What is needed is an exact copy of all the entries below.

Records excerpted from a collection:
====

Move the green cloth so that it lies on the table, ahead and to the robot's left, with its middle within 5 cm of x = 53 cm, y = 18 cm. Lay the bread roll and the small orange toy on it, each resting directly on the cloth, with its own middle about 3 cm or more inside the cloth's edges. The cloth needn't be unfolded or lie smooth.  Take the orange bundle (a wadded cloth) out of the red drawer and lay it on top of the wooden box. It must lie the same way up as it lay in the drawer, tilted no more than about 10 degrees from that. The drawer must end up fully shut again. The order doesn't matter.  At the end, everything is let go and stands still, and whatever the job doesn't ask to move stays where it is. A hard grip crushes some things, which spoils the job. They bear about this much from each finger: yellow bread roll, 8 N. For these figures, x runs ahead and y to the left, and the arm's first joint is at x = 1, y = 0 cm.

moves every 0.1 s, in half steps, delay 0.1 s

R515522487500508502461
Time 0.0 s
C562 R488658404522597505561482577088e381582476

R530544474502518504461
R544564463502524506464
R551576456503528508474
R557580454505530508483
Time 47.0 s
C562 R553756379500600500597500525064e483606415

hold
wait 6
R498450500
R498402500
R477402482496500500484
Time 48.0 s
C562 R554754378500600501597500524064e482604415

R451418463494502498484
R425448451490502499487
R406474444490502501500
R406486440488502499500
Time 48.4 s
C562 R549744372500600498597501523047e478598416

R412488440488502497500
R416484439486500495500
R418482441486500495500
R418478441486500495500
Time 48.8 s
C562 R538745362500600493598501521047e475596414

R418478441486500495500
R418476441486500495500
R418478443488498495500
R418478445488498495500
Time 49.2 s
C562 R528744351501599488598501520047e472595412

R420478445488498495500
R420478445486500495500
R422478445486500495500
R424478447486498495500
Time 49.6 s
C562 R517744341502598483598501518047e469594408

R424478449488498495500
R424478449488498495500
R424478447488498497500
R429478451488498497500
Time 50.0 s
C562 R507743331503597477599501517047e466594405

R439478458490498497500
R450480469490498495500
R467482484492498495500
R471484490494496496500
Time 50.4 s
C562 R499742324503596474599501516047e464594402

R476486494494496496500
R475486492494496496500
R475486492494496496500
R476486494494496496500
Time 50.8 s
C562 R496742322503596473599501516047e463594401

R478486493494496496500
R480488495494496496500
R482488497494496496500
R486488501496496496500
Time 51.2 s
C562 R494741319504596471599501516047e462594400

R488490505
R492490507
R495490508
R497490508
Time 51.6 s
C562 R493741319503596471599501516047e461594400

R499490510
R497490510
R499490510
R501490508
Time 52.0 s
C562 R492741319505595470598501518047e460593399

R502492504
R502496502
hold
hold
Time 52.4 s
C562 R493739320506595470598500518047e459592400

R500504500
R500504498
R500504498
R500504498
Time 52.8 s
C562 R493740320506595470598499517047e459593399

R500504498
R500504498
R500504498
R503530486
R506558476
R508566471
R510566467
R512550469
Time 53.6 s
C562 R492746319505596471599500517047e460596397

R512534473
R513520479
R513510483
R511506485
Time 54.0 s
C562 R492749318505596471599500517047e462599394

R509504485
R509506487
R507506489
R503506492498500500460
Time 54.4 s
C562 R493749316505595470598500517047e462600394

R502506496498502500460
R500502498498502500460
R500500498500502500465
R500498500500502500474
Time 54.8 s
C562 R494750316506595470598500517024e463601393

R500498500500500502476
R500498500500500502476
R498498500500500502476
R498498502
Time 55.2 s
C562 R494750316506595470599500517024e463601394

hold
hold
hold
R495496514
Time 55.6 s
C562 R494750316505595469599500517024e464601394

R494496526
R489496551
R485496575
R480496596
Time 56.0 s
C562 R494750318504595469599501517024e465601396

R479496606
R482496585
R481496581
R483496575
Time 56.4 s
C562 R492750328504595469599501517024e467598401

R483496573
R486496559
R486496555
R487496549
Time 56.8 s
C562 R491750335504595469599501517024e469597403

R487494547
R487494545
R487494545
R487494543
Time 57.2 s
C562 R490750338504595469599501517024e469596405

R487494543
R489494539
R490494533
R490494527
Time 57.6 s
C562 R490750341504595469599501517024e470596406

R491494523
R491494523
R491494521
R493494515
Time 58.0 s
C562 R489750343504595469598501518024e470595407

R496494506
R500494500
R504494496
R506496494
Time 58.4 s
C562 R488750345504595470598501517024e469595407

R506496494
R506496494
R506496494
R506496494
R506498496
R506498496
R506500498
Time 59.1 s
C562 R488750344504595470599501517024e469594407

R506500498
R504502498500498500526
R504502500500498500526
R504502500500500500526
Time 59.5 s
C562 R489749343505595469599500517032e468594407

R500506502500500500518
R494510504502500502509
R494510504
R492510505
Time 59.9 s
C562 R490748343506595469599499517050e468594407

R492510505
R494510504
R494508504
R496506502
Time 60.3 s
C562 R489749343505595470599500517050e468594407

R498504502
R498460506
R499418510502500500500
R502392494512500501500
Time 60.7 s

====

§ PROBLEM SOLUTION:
Move the green cloth so that it lies on the table, ahead and to the robot's left, with its middle within 5 cm of x = 53 cm, y = 18 cm. Lay the bread roll and the small orange toy on it, each resting directly on the cloth, with its own middle about 3 cm or more inside the cloth's edges. The cloth needn't be unfolded or lie smooth.  Take the orange bundle (a wadded cloth) out of the red drawer and lay it on top of the wooden box. It must lie the same way up as it lay in the drawer, tilted no more than about 10 degrees from that. The drawer must end up fully shut again. The order doesn't matter.  At the end, everything is let go and stands still, and whatever the job doesn't ask to move stays where it is. A hard grip crushes some things, which spoils the job. They bear about this much from each finger: yellow bread roll, 8 N. For these figures, x runs ahead and y to the left, and the arm's first joint is at x = 1, y = 0 cm.

moves every 0.1 s, in half steps, delay 0.1 s

R515522487500508502461
Time 0.0 s
C562 R488658404522597505561482577088e381582476

R530544474502518504461
R544564463502524506464
R551576456503528508474
R557580454505530508483
Time 47.0 s
C562 R553756379500600500597500525064e483606415

hold
wait 6
R498450500
R498402500
R477402482496500500484
Time 48.0 s
C562 R554754378500600501597500524064e482604415

R451418463494502498484
R425448451490502499487
R406474444490502501500
R406486440488502499500
Time 48.4 s
C562 R549744372500600498597501523047e478598416

R412488440488502497500
R416484439486500495500
R418482441486500495500
R418478441486500495500
Time 48.8 s
C562 R538745362500600493598501521047e475596414

R418478441486500495500
R418476441486500495500
R418478443488498495500
R418478445488498495500
Time 49.2 s
C562 R528744351501599488598501520047e472595412

R420478445488498495500
R420478445486500495500
R422478445486500495500
R424478447486498495500
Time 49.6 s
C562 R517744341502598483598501518047e469594408

R424478449488498495500
R424478449488498495500
R424478447488498497500
R429478451488498497500
Time 50.0 s
C562 R507743331503597477599501517047e466594405

R439478458490498497500
R450480469490498495500
R467482484492498495500
R471484490494496496500
Time 50.4 s
C562 R499742324503596474599501516047e464594402

R476486494494496496500
R475486492494496496500
R475486492494496496500
R476486494494496496500
Time 50.8 s
C562 R496742322503596473599501516047e463594401

R478486493494496496500
R480488495494496496500
R482488497494496496500
R486488501496496496500
Time 51.2 s
C562 R494741319504596471599501516047e462594400

R488490505
R492490507
R495490508
R497490508
Time 51.6 s
C562 R493741319503596471599501516047e461594400

R499490510
R497490510
R499490510
R501490508
Time 52.0 s
C562 R492741319505595470598501518047e460593399

R502492504
R502496502
hold
hold
Time 52.4 s
C562 R493739320506595470598500518047e459592400

R500504500
R500504498
R500504498
R500504498
Time 52.8 s
C562 R493740320506595470598499517047e459593399

R500504498
R500504498
R500504498
R503530486
R506558476
R508566471
R510566467
R512550469
Time 53.6 s
C562 R492746319505596471599500517047e460596397

R512534473
R513520479
R513510483
R511506485
Time 54.0 s
C562 R492749318505596471599500517047e462599394

R509504485
R509506487
R507506489
R503506492498500500460
Time 54.4 s
C562 R493749316505595470598500517047e462600394

R502506496498502500460
R500502498498502500460
R500500498500502500465
R500498500500502500474
Time 54.8 s
C562 R494750316506595470598500517024e463601393

R500498500500500502476
R500498500500500502476
R498498500500500502476
R498498502
Time 55.2 s
C562 R494750316506595470599500517024e463601394

hold
hold
hold
R495496514
Time 55.6 s
C562 R494750316505595469599500517024e464601394

R494496526
R489496551
R485496575
R480496596
Time 56.0 s
C562 R494750318504595469599501517024e465601396

R479496606
R482496585
R481496581
R483496575
Time 56.4 s
C562 R492750328504595469599501517024e467598401

R483496573
R486496559
R486496555
R487496549
Time 56.8 s
C562 R491750335504595469599501517024e469597403

R487494547
R487494545
R487494545
R487494543
Time 57.2 s
C562 R490750338504595469599501517024e469596405

R487494543
R489494539
R490494533
R490494527
Time 57.6 s
C562 R490750341504595469599501517024e470596406

R491494523
R491494523
R491494521
R493494515
Time 58.0 s
C562 R489750343504595469598501518024e470595407

R496494506
R500494500
R504494496
R506496494
Time 58.4 s
C562 R488750345504595470598501517024e469595407

R506496494
R506496494
R506496494
R506496494
R506498496
R506498496
R506500498
Time 59.1 s
C562 R488750344504595470599501517024e469594407

R506500498
R504502498500498500526
R504502500500498500526
R504502500500500500526
Time 59.5 s
C562 R489749343505595469599500517032e468594407

R500506502500500500518
R494510504502500502509
R494510504
R492510505
Time 59.9 s
C562 R490748343506595469599499517050e468594407

R492510505
R494510504
R494508504
R496506502
Time 60.3 s
C562 R489749343505595470599500517050e468594407

R498504502
R498460506
R499418510502500500500
R502392494512500501500
Time 60.7 s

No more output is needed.